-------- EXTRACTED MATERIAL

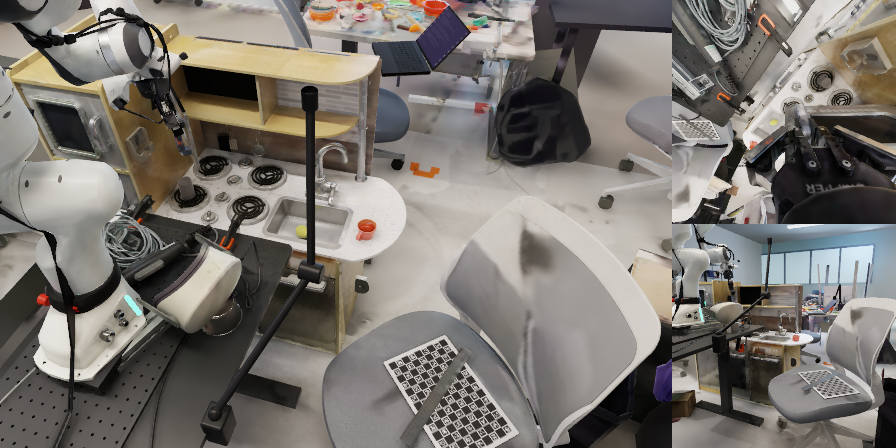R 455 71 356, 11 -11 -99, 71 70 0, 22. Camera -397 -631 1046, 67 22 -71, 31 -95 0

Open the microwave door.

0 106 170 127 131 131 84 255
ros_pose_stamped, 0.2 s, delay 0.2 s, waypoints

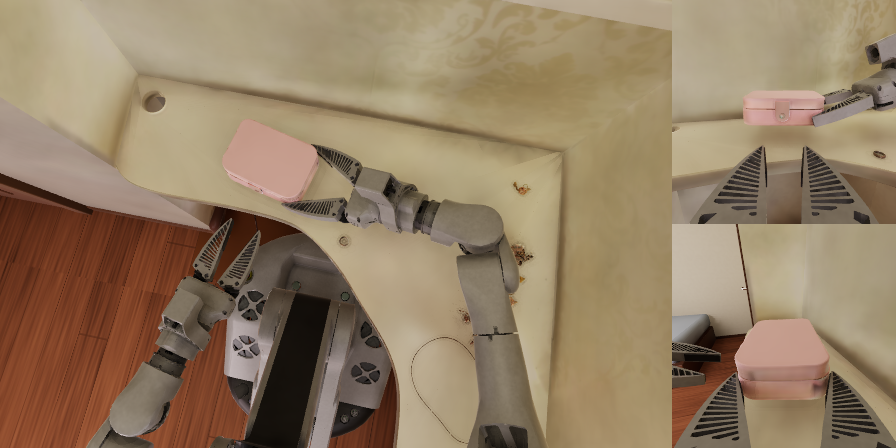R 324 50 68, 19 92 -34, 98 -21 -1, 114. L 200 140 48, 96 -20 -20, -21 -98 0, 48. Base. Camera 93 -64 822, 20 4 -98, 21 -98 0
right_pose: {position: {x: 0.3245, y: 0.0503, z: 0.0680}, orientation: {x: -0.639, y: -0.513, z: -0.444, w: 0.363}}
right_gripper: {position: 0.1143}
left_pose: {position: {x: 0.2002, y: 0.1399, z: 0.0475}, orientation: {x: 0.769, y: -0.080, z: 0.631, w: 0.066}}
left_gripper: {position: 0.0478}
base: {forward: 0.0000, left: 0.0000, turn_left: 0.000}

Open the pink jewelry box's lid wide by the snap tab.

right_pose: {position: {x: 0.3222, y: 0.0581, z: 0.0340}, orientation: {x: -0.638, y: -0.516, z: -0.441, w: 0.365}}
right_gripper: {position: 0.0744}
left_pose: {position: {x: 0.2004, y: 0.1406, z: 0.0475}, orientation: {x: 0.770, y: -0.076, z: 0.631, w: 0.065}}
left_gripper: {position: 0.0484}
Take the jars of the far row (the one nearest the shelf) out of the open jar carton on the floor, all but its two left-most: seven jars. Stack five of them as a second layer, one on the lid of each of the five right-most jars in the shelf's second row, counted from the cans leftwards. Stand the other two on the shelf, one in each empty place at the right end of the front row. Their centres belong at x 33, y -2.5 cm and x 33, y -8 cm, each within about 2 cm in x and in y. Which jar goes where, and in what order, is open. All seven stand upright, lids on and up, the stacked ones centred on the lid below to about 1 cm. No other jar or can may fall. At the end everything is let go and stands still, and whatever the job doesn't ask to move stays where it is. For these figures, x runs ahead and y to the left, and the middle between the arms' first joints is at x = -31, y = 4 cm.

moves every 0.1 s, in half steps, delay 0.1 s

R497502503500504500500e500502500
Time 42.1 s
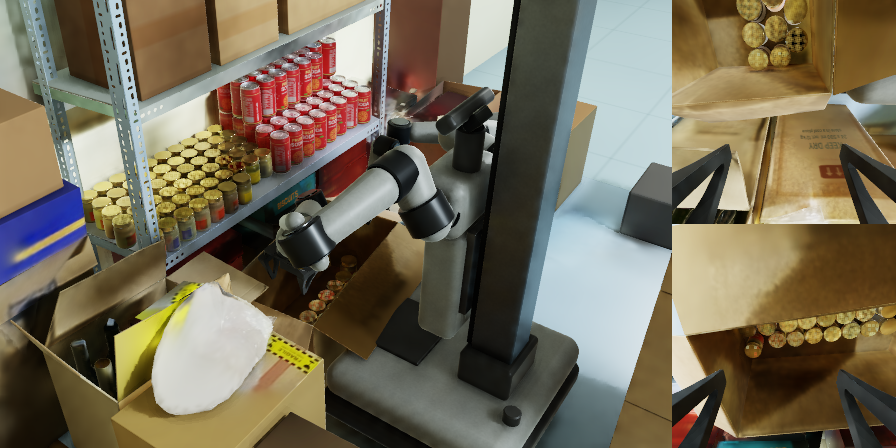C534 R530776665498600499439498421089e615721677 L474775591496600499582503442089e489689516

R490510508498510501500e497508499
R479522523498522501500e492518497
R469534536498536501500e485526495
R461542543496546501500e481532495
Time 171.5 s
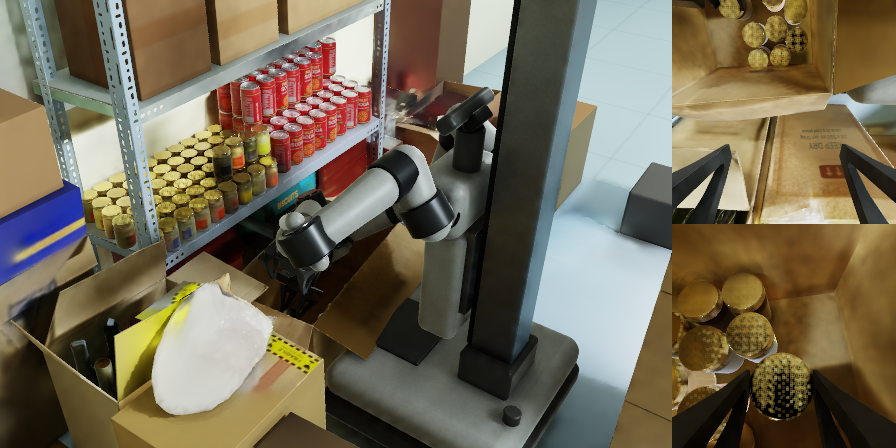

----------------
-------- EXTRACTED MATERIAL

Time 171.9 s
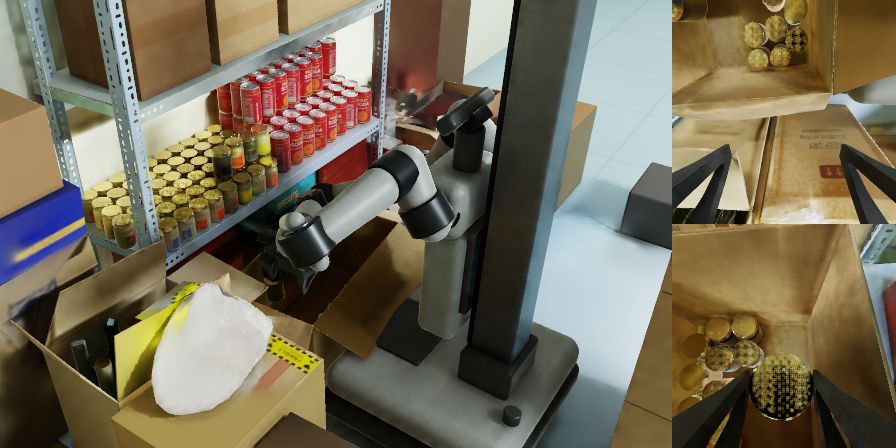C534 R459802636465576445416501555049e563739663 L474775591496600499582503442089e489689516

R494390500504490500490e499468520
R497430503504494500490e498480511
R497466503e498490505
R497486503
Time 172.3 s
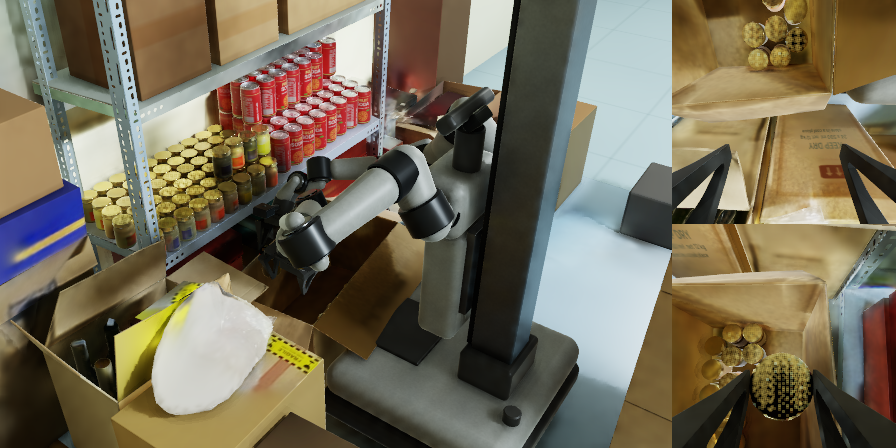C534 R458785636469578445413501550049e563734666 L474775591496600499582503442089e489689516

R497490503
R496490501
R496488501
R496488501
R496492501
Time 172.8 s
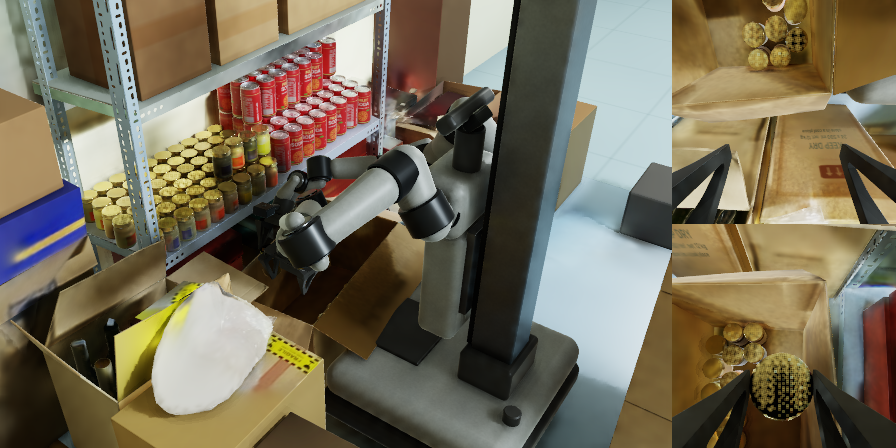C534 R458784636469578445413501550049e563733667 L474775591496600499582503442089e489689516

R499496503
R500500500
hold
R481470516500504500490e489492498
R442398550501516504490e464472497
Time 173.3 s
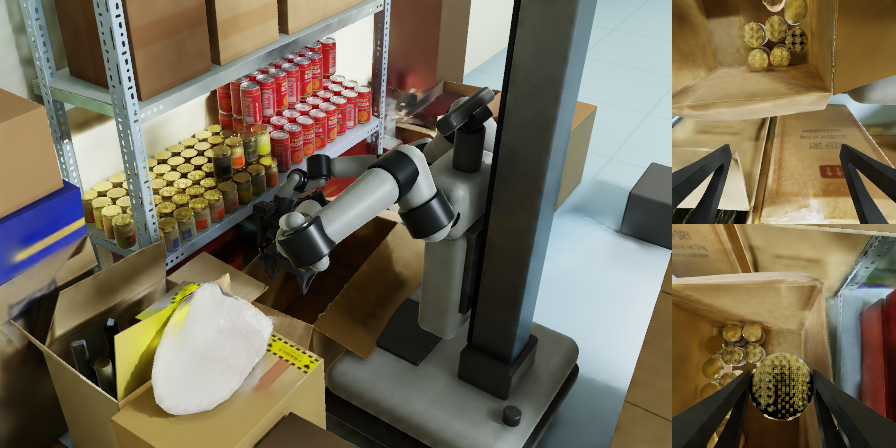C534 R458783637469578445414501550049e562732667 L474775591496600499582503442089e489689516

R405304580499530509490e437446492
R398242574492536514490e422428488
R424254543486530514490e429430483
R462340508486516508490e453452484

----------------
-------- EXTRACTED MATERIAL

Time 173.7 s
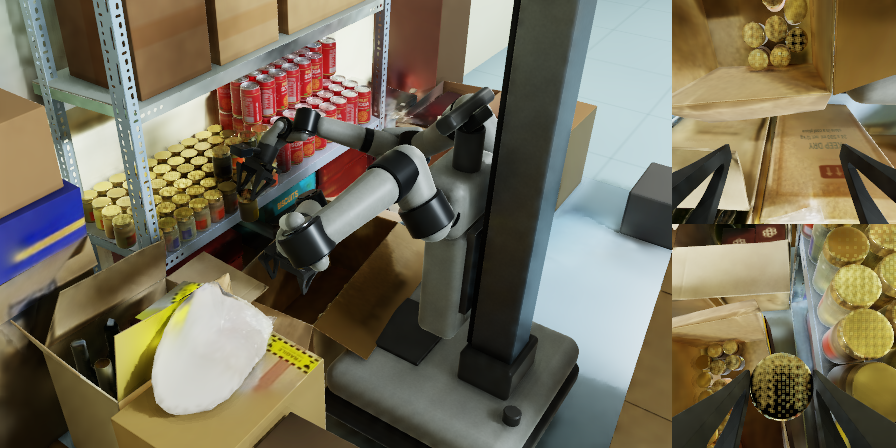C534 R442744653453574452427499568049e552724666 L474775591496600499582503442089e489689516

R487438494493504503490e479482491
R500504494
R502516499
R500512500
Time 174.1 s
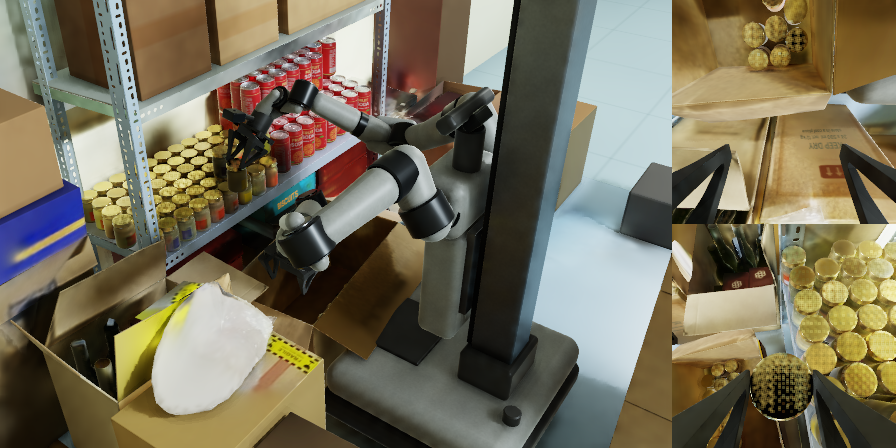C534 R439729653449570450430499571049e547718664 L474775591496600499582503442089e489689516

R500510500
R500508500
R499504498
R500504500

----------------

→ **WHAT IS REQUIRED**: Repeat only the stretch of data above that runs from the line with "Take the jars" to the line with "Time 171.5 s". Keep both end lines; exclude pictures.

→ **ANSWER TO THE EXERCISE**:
Take the jars of the far row (the one nearest the shelf) out of the open jar carton on the floor, all but its two left-most: seven jars. Stack five of them as a second layer, one on the lid of each of the five right-most jars in the shelf's second row, counted from the cans leftwards. Stand the other two on the shelf, one in each empty place at the right end of the front row. Their centres belong at x 33, y -2.5 cm and x 33, y -8 cm, each within about 2 cm in x and in y. Which jar goes where, and in what order, is open. All seven stand upright, lids on and up, the stacked ones centred on the lid below to about 1 cm. No other jar or can may fall. At the end everything is let go and stands still, and whatever the job doesn't ask to move stays where it is. For these figures, x runs ahead and y to the left, and the middle between the arms' first joints is at x = -31, y = 4 cm.

moves every 0.1 s, in half steps, delay 0.1 s

R497502503500504500500e500502500
Time 42.1 s
C534 R530776665498600499439498421089e615721677 L474775591496600499582503442089e489689516

R490510508498510501500e497508499
R479522523498522501500e492518497
R469534536498536501500e485526495
R461542543496546501500e481532495
Time 171.5 s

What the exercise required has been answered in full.